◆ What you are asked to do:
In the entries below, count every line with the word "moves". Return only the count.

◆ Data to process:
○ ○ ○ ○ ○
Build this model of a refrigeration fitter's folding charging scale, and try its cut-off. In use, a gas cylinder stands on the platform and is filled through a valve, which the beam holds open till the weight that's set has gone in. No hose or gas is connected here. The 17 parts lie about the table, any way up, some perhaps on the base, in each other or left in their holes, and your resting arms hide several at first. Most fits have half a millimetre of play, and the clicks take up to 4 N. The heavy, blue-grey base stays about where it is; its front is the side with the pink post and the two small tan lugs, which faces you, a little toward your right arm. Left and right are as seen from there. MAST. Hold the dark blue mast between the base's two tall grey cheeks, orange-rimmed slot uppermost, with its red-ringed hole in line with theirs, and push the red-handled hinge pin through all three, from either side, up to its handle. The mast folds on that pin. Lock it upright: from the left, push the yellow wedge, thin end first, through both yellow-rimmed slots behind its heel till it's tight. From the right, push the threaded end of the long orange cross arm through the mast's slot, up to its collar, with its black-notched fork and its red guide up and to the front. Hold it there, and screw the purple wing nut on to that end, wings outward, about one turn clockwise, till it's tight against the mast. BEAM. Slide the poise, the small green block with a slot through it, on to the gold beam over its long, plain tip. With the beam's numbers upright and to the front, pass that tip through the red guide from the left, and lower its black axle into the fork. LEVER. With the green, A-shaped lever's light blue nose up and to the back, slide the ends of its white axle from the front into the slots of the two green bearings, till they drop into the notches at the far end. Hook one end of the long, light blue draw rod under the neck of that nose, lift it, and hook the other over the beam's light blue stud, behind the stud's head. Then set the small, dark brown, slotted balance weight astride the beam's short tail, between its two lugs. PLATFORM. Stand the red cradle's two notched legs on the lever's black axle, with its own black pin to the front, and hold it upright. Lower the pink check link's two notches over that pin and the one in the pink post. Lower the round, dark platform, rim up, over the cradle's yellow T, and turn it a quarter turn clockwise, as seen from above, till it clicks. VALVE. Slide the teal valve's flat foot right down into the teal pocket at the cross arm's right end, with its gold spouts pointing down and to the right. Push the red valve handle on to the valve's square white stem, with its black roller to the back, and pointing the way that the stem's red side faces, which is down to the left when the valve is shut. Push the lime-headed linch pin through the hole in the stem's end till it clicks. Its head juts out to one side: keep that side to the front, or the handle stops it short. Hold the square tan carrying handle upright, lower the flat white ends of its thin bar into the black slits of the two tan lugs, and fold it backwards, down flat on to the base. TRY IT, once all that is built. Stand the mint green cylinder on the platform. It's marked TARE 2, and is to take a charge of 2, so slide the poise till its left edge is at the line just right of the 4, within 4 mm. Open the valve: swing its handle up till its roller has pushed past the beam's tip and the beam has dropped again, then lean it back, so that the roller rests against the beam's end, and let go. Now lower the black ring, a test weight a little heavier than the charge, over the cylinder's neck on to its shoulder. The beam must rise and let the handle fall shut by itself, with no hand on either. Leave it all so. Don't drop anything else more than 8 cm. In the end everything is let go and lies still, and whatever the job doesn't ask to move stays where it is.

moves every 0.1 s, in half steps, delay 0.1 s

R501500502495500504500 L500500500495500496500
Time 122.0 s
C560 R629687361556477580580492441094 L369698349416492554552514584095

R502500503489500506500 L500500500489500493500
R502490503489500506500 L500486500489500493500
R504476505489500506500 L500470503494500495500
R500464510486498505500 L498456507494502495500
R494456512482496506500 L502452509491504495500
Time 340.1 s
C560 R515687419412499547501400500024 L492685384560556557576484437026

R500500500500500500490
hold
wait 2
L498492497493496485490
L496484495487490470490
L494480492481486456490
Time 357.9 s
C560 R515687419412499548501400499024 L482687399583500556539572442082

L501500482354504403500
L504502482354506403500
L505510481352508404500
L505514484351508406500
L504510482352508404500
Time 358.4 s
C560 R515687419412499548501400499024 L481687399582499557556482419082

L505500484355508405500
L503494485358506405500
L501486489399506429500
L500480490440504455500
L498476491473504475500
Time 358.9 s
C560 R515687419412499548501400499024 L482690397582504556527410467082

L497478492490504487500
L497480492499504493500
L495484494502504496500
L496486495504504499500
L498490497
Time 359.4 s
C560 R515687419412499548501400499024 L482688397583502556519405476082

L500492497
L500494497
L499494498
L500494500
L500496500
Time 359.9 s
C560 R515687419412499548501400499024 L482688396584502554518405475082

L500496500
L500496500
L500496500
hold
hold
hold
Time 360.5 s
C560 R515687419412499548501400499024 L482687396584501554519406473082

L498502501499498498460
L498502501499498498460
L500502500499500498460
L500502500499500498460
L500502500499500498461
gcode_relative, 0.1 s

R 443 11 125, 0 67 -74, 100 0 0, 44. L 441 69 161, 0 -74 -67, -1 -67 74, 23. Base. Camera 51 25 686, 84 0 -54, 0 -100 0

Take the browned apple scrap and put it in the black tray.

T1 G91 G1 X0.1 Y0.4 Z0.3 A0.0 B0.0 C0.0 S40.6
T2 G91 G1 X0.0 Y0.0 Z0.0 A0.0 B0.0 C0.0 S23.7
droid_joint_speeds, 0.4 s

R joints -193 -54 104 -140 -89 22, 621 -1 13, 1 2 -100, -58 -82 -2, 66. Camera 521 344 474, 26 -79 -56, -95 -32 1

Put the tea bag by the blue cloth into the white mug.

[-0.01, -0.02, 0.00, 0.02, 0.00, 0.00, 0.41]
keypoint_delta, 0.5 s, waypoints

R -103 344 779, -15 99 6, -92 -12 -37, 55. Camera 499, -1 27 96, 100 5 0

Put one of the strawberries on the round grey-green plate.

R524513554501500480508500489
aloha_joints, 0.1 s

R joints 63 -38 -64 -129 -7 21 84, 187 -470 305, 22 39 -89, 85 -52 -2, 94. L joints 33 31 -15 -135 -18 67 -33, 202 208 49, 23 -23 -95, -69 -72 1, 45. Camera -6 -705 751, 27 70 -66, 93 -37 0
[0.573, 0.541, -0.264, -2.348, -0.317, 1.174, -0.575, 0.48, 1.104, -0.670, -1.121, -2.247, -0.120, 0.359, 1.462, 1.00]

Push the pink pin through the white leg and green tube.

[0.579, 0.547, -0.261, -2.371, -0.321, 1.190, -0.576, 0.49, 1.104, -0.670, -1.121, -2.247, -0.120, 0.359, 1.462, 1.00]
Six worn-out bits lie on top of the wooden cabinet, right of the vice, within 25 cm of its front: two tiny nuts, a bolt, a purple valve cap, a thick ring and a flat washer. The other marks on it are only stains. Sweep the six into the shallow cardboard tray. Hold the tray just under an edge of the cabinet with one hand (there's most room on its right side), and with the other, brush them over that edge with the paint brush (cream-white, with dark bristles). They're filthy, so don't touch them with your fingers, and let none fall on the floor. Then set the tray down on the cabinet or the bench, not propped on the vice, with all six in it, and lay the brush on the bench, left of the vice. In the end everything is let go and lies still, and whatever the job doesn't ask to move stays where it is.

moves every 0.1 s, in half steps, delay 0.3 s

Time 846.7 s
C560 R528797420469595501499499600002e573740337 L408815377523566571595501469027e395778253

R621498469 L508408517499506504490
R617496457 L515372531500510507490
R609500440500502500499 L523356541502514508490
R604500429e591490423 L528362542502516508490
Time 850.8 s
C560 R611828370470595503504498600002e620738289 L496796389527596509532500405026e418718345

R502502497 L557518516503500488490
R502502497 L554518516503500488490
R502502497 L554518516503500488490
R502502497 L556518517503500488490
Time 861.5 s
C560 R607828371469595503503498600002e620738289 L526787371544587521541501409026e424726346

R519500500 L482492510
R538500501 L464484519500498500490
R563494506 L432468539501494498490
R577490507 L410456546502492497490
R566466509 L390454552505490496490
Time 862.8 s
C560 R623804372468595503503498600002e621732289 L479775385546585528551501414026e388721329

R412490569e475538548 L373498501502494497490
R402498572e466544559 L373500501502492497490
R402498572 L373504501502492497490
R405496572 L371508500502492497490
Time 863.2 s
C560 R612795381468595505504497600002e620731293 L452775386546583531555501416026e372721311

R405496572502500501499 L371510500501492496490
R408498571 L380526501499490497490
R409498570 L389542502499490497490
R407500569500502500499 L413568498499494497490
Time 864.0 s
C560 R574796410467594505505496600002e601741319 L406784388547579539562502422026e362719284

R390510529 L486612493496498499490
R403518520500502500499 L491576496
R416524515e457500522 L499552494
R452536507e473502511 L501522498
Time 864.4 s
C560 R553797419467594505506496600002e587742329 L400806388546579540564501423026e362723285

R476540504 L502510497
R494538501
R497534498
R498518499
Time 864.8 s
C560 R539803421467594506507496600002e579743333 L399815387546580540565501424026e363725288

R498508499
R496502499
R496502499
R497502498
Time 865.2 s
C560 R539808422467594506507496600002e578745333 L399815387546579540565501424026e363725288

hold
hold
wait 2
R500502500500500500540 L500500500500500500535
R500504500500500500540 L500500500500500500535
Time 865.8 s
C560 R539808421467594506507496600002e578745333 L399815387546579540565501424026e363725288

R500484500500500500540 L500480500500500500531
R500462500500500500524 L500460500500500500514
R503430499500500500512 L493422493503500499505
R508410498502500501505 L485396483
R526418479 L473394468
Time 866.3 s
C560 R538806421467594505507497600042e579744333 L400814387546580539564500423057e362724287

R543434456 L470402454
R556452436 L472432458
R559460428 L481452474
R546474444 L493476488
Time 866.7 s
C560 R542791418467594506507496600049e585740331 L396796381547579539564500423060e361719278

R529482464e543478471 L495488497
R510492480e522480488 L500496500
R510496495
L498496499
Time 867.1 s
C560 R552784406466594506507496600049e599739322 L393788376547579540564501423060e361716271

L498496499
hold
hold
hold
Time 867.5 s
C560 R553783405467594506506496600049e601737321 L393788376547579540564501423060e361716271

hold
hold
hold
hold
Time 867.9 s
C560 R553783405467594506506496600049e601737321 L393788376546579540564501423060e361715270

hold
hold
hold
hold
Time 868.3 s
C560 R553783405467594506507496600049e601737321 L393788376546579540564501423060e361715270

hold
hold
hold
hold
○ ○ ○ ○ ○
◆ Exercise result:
2